Squark comments on [LINK] Vladimir Slepnev talks about logical counterfactuals - Less Wrong Discussion
You are viewing a comment permalink. View the original post to see all comments and the full post content.
You are viewing a comment permalink. View the original post to see all comments and the full post content.
Comments (10)
It is a problem in the sense that there is no canonical way to assign these utilities in general.
True. As a side note, the Savage theorem is not quite the right thing here since it produces both probabilities and utilities while in our situations the utilities are already given.
The problem is that different extensions produce complete different probabilities.

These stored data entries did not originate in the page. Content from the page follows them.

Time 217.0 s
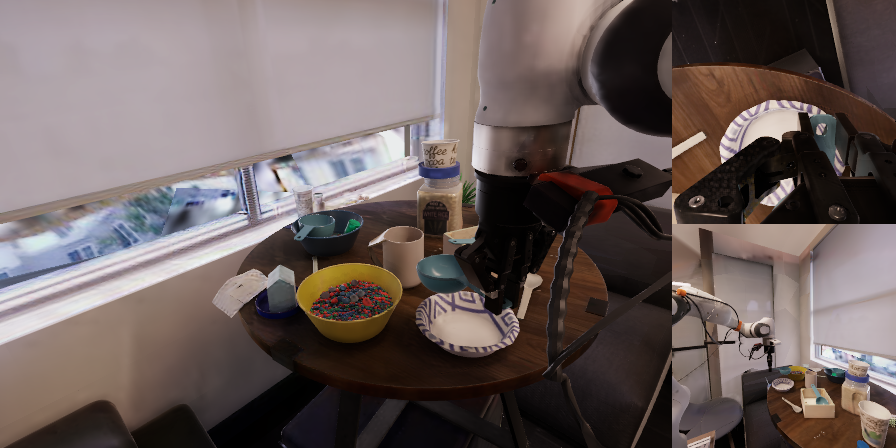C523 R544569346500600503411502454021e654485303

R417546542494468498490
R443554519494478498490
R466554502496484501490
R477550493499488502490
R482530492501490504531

For example, suppose U(AA) = 0, U(BB) = 1. We can decide U(AB)=U(BA)=0.5 in which case the probability of both copies is 50%. Or, we can decide U(AB)=0.7 and U(BA)=0.3 in which case the probability of the first copy is 30% and the probability of the second copy is 70%.
The ambiguity is avoided if each copy has an independent source of random because this way all of the counterfactuals are "legal." However, as the example above shows, these probabilities depend on the utility function. So, even if we consider sleeping beauties with independent sources of random, the classical formulation of the problem is ambiguous since it doesn't specify a utility function. Moreover, if all of the counterfactuals are legal then it might be the utility function doesn't decompose into a linear combination over copies, in which case there is no probability assignment at all. This is why Everett branches have well defined probabilities but e.g. brain emulation clones don't.